Don’t worry, they are not as disconnected as they seem. They are two more essential aspects of the journey you are on. As Bilbo used to say any journey is a dangerous business. When we truly set out on a new journey of any kind- outer or inner- we do not know what’s ahead or where it will take us. We plan and practice, gather resources and support. We step out the door and we meet a “black swan.”

What? You’ve never seen a black swan? Here’s Wikipedia talking about it. Black swan

is a metaphor that describes an event that comes as a surprise, has a major effect, and is often inappropriately rationalized after the fact with the benefit of hindsight. The term is based on an ancient saying which presumed black swans did not exist, but the saying was rewritten after black swans were discovered in the wild.

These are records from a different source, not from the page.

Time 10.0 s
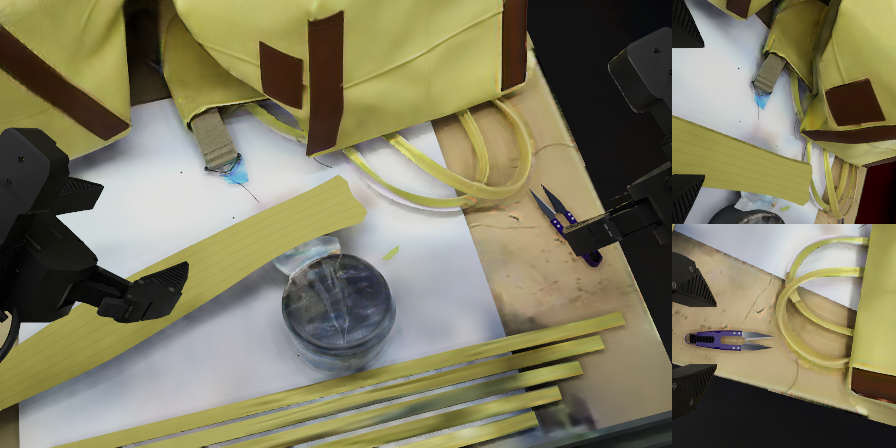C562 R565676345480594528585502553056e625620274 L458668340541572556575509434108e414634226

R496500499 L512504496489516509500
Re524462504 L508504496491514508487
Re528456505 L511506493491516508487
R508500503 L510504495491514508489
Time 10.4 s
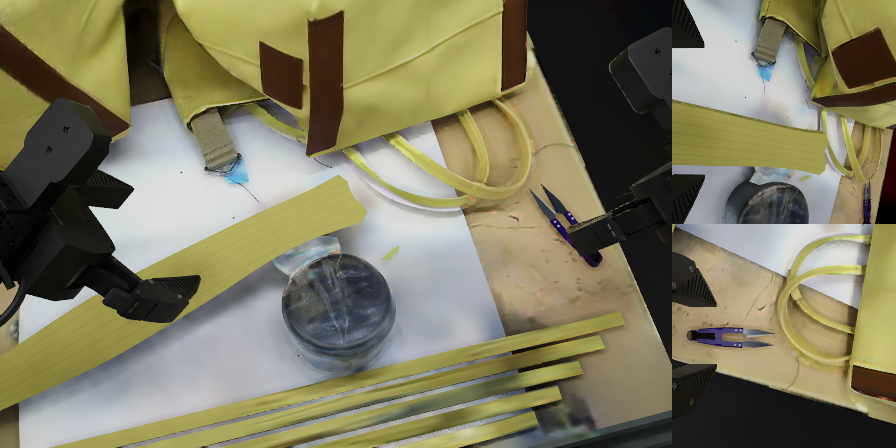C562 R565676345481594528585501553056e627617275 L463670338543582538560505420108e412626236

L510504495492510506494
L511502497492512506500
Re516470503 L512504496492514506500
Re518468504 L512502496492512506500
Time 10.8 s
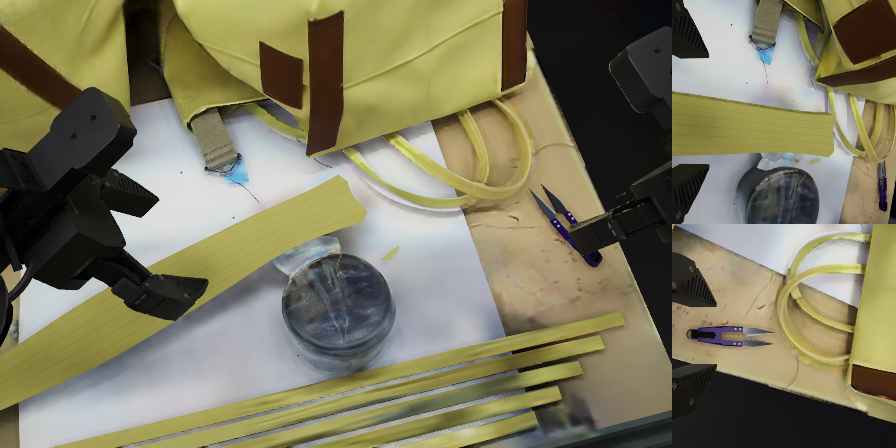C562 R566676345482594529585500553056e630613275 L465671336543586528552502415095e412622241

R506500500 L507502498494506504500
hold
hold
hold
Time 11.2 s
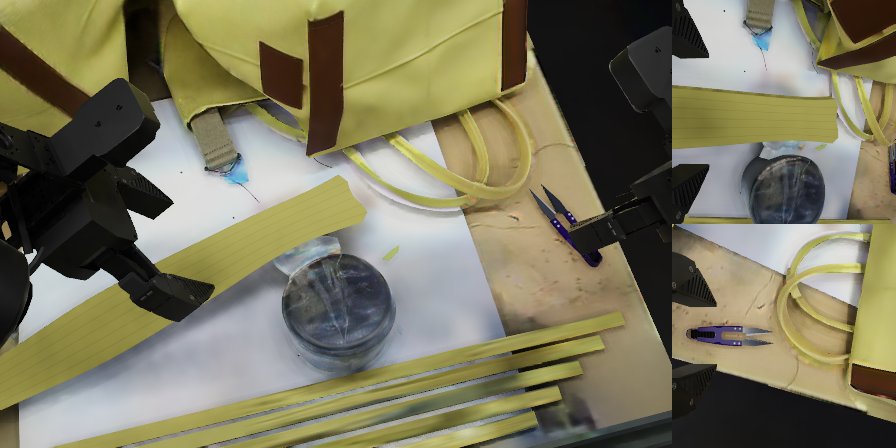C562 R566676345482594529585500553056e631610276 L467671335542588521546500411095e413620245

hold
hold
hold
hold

The theory was developed by Nassim Nicholas Taleb to explain:
• The disproportionate role of high-profile, hard-to-predict, and rare events that are beyond the realm of normal expectations in history, science, finance, and technology.
• The non-computability of the probability of the consequential rare events using scientific methods (owing to the very nature of small probabilities).
• The psychological biases that blind people, both individually and collectively, to uncertainty and to a rare event's massive role in historical affairs.

In other words, black swans are the next-to-impossible-to-predict events that have HUGE impacts on life. Looking back we can rationalize them, but that never helps us predict what the next “black swan” event might be in our lives. Whether it is the 9/11 attacks, the wildfires in California, or Superstorm Sandy, the BIG events that have the greatest impact on people’s lives are often unforeseen and unpredictable. They happen and change the world. We will often look back and say “we should have known that!” but in reality if we could have we would have.

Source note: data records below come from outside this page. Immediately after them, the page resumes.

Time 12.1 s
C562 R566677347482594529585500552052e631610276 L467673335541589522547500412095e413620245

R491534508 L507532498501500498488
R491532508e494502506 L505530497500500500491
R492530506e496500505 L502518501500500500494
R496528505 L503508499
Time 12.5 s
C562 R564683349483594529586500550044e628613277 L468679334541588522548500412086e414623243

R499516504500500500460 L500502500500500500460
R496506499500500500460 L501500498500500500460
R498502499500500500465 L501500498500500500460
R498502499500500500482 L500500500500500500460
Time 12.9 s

We can respond to this situation in different ways in our lives. First, we can live in terror and fear of the next black swan event. That will always be an existential, unconnected, free-floating fear that can never be pinned down or done away with. By definition we can’t know what the next big event will be. To live in that constant state of uncertainty is not any way to live.

Second, we can live with a carefree, not-give-a-crap attitude, rushing headlong into whatever is ahead. Life is a gamble for all of us. You can get the most toys, but in the end we all die. This may have a lot of adrenaline-pumping action; it may move us to do some brave and courageous or dumb and dangerous things. The result may very well be a toss-up.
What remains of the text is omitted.